A bit of curation

Over the weekend I spent some time messing with publications and merging author strings and made some progress but decided it wasn’t as much of a priority as shaking down the existing system by adding some more annotations.  So last night I added 7 more annotations from Aiken and Coyle’s 2000 Tetragnatha survey.  This added variety in behavior, taxonomy and anatomy as well as forcing me to confront the lack of vocabulary for substrates.  In particular there are annotations for prey handling and wrapping.  Since the paper doesn’t explicitly identify the prey involved, assuming anything beyond arthropod (which isn’t even 100% certain), it may be best to identify a term for prey from an ecological ontology (maybe something to pursue at the PCO workshop in Tucson I’ll be attending in two weeks).

I ran into a couple of minor problems, one of which appeared as a crash caused by a publication that had an empty string rather than a NULL in its database DOI field.  The more interesting fix was to add the code from pulling in parents and annotations from anatomy terms (I missed that in the first pass and just got lucky with the two anatomy terms I used).  This revealed itself when I loaded the OWL file into Protege and to see that ‘whole organism’ was no longer labeled (it appeared by its OBO identifier).  In retrospect this is a little strange, since ‘whole organism’ was one of two anatomy terms that were used with the first two annotations, however, adding the parent and annotation (e.g., rdfs:label) extraction seems to have resolved the problem.

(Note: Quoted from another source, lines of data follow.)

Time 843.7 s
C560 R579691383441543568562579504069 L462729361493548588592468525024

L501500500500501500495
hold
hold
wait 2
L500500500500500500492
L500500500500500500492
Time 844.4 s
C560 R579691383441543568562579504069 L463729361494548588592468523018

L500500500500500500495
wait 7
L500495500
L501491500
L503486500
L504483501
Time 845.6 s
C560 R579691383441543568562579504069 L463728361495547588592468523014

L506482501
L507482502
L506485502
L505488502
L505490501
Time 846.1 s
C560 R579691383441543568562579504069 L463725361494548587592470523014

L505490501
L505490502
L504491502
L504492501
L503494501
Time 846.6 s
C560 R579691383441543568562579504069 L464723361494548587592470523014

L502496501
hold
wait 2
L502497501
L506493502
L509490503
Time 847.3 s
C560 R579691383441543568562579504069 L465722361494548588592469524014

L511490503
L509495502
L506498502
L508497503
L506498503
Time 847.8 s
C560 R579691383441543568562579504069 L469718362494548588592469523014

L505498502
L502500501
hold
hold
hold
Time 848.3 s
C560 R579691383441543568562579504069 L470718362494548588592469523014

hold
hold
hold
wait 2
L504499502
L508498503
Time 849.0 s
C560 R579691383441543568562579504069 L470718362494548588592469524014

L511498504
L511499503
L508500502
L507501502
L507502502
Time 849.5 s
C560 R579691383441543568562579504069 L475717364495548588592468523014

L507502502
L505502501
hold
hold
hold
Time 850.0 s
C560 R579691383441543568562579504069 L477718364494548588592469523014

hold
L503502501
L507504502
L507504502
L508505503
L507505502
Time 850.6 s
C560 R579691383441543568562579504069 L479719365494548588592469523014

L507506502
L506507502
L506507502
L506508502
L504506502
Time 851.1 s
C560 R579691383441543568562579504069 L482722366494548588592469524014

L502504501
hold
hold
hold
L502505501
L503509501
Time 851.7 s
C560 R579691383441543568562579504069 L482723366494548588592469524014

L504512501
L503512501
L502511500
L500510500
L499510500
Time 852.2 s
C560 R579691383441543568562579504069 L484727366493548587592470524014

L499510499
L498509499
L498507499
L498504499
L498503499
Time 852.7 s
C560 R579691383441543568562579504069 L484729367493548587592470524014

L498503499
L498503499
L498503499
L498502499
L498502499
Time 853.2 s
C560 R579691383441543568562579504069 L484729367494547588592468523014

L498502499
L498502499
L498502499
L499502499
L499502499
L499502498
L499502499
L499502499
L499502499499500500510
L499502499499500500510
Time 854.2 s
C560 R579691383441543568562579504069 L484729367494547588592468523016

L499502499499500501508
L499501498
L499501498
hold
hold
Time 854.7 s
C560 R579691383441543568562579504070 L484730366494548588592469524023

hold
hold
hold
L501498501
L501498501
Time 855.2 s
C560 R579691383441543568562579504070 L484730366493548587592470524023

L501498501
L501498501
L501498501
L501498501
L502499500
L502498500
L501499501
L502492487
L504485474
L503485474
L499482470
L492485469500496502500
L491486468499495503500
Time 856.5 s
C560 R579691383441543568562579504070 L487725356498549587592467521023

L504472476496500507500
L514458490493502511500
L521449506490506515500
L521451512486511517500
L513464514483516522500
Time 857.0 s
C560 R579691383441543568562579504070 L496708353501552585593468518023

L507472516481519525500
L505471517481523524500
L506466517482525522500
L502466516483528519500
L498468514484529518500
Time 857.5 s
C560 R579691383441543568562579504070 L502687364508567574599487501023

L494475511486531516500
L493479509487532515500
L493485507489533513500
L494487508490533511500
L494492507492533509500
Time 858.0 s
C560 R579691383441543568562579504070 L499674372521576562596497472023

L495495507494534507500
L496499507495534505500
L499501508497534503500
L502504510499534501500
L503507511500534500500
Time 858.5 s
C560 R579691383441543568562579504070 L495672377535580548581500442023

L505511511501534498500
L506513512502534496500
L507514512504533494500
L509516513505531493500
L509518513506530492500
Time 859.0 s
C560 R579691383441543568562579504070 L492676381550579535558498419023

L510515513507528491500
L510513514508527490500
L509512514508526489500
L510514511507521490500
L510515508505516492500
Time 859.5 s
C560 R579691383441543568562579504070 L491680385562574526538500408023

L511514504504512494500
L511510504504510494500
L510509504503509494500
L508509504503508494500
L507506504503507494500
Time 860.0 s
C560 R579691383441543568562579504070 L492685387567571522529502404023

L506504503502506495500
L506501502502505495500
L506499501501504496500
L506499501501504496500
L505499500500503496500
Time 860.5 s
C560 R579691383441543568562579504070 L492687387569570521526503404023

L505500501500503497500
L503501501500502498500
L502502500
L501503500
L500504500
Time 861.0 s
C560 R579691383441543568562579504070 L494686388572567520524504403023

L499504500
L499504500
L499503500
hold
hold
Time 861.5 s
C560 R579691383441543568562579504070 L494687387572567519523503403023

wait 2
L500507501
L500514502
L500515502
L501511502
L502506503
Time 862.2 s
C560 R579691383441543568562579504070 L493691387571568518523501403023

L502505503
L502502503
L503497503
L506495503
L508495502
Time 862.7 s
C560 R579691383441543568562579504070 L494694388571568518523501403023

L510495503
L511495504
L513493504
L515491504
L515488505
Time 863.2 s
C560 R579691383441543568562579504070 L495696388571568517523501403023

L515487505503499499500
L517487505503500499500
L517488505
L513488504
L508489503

Yesterday I got a query on this blog about my use of the ELK reasoner.  I paid a bit more attention to what it was reporting last night.  It is currently run over the merge of all the support ontologies (which constitutes the import closure of the ontologies that actually get used in annotation) and allows querying of the subsuming (parent) classes and, in the case of taxonomy, the subsumed (child) classes.  These queries determine what will be pulled into the target, which is represented as a separate OWL ontology.  Now this fairly large collection of 11 ontologies cover a range of expressiveness from AL (what Protege calls the base attributive language) through to a number of ontologies that Protege reports as SIQ.  Apparently these are complex enough to cause ELK to complain, but ignore a number of axioms.  For the present purpose the reasoning is sufficient even if it may be incomplete.

What I haven’t done yet, and probably should, is run ELK across the generated target KB and see whether there are problems.  I noticed that running FACT++ within Protege did reduce the number of root concepts when I reviewed the output of OWLBuilder, so there is something to be gained.

In any case, there are now short ethogram listings for the genera Tetragnatha and Deinopis, as well as some new annotations for T. straminea.  I’m not sure whether to tackle improved display for the ethogram table or try a behavior catalog (behavior hierarchy with taxon counts) or a anatomical catalog yet.

Also, the response time is starting to be noticable (generally 1.5-2 sec for ethogram queries).  It may be that speed will bump me up to the next AWS tier, while I had expected memory to be the constraint, but I’m not ready to make that move yet.  Stay tuned.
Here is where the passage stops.